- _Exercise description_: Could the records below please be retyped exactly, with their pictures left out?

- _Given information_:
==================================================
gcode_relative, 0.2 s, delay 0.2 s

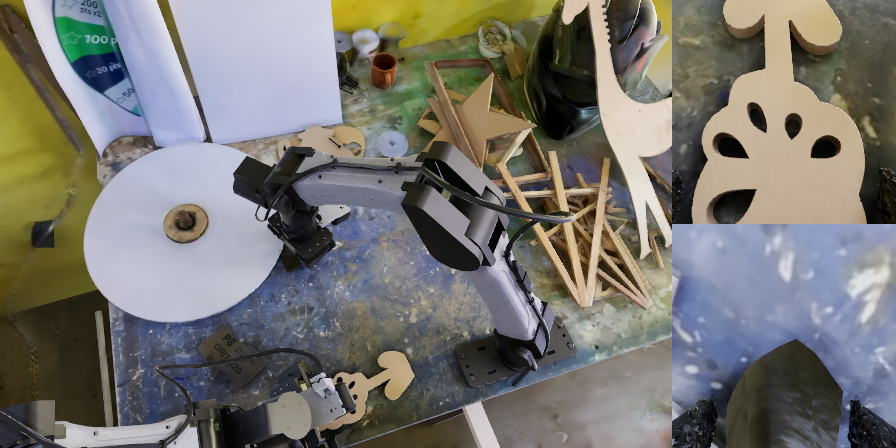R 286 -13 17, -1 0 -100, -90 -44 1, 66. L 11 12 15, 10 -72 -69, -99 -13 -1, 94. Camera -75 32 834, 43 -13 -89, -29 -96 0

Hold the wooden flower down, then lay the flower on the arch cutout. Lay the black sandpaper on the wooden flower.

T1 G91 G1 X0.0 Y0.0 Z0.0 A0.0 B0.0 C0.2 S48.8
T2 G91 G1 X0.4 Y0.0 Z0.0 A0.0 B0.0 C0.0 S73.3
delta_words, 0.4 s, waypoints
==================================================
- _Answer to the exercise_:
gcode_relative, 0.2 s, delay 0.2 s

R 286 -13 17, -1 0 -100, -90 -44 1, 66. L 11 12 15, 10 -72 -69, -99 -13 -1, 94. Camera -75 32 834, 43 -13 -89, -29 -96 0

Hold the wooden flower down, then lay the flower on the arch cutout. Lay the black sandpaper on the wooden flower.

T1 G91 G1 X0.0 Y0.0 Z0.0 A0.0 B0.0 C0.2 S48.8
T2 G91 G1 X0.4 Y0.0 Z0.0 A0.0 B0.0 C0.0 S73.3
delta_words, 0.4 s, waypoints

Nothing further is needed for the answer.